Various startup founders have recently claimed of receiving notices under Section 56(2) (viib) of the Income Tax Act from the I-T department to pay taxes on angel funds raised by them.
“Commerce and Industry Minister Suresh Prabhu has approved a notification pertaining to this clause to make allowances for angel investors. A formal notification to this effect would be issued soon by the DIPP,” sources said.
To seek the exemption, a startup will apply, with all the documents, to the department of industrial policy and promotion (DIPP). The application of the recognized startup shall be moved by the department to the Central Board of Direct Taxes (CBDT) with necessary documents.
“CBDT has been mandated to grant exemption approval to the startup for the purposes of this clause or they can decline to grant such approval within a period of 45 days from the date of receipt of application from the DIPP,” they said.
An earlier procedure of applying to an inter-ministerial board of certification for approval under this clause has now been done away with.
“Application procedure has been simplified by making application to CBDT through DIPP,” they added.
The earlier requirement of startup to submit a report from merchant banker specifying the fair market value of shares has also been removed.
As per the revised procedure, a startup which is recognized by the DIPP would be eligible to seek exemptions, subject to certain conditions.
Startups will have to provide account details and return of income for the last three years. Similarly, investors would also have to give its net worth details and return of income.
The Government has earlier allowed startups to avail full tax concession on investments up to Rs 10 crore from investors, including angel financiers.

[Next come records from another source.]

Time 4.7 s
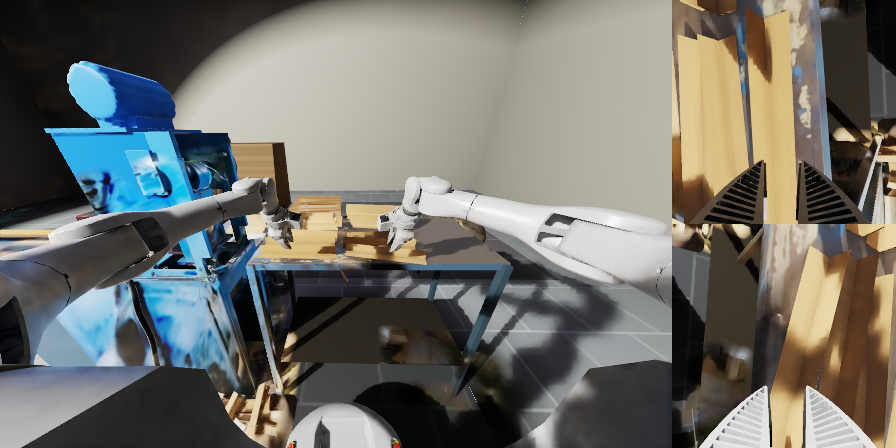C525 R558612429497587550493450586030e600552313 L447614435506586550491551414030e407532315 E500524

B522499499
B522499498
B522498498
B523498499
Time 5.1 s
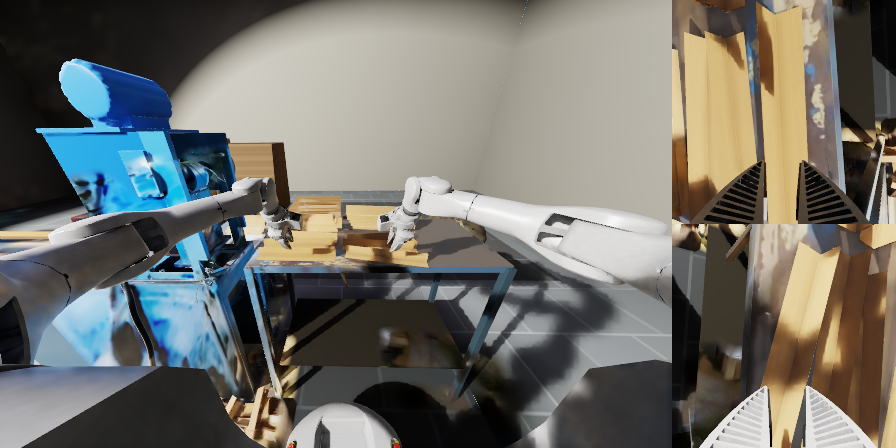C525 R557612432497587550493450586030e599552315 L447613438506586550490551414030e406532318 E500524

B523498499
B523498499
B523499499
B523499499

The conditions also include that “investor should have returned income of Rs 50 lakh or more for the financial year preceding the year of investment; and net worth exceeding Rs 2 crore or the amount of investment made/proposed to be made in the startup, whichever is higher, as on the last date of the financial year preceding the year of investment/proposed investment,” they added.
Section 56(2) (viib) of the Income Tax Act provides that the amount raised in excess of a startup’s fair market value is taxed at 30 per cent as income of the firm from other sources.
Prabhu had taken up the issue up with the finance ministry.